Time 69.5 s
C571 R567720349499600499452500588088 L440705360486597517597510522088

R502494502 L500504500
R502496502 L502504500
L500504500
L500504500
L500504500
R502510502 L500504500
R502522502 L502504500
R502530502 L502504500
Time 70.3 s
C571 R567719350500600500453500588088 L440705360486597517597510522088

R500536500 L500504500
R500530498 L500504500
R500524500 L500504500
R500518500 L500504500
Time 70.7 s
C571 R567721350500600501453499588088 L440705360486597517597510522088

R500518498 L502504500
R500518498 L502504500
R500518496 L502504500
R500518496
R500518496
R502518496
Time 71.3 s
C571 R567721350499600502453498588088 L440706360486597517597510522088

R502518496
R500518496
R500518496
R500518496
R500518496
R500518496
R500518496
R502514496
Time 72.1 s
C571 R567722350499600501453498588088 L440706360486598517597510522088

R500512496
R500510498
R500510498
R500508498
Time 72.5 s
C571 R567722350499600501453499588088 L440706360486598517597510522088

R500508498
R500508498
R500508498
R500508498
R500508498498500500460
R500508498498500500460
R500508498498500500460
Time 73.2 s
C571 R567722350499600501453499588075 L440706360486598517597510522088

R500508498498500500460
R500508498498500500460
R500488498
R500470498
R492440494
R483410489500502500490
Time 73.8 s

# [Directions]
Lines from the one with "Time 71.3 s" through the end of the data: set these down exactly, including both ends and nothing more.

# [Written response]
Time 71.3 s
C571 R567721350499600502453498588088 L440706360486597517597510522088

R502518496
R500518496
R500518496
R500518496
R500518496
R500518496
R500518496
R502514496
Time 72.1 s
C571 R567722350499600501453498588088 L440706360486598517597510522088

R500512496
R500510498
R500510498
R500508498
Time 72.5 s
C571 R567722350499600501453499588088 L440706360486598517597510522088

R500508498
R500508498
R500508498
R500508498
R500508498498500500460
R500508498498500500460
R500508498498500500460
Time 73.2 s
C571 R567722350499600501453499588075 L440706360486598517597510522088

R500508498498500500460
R500508498498500500460
R500488498
R500470498
R492440494
R483410489500502500490
Time 73.8 s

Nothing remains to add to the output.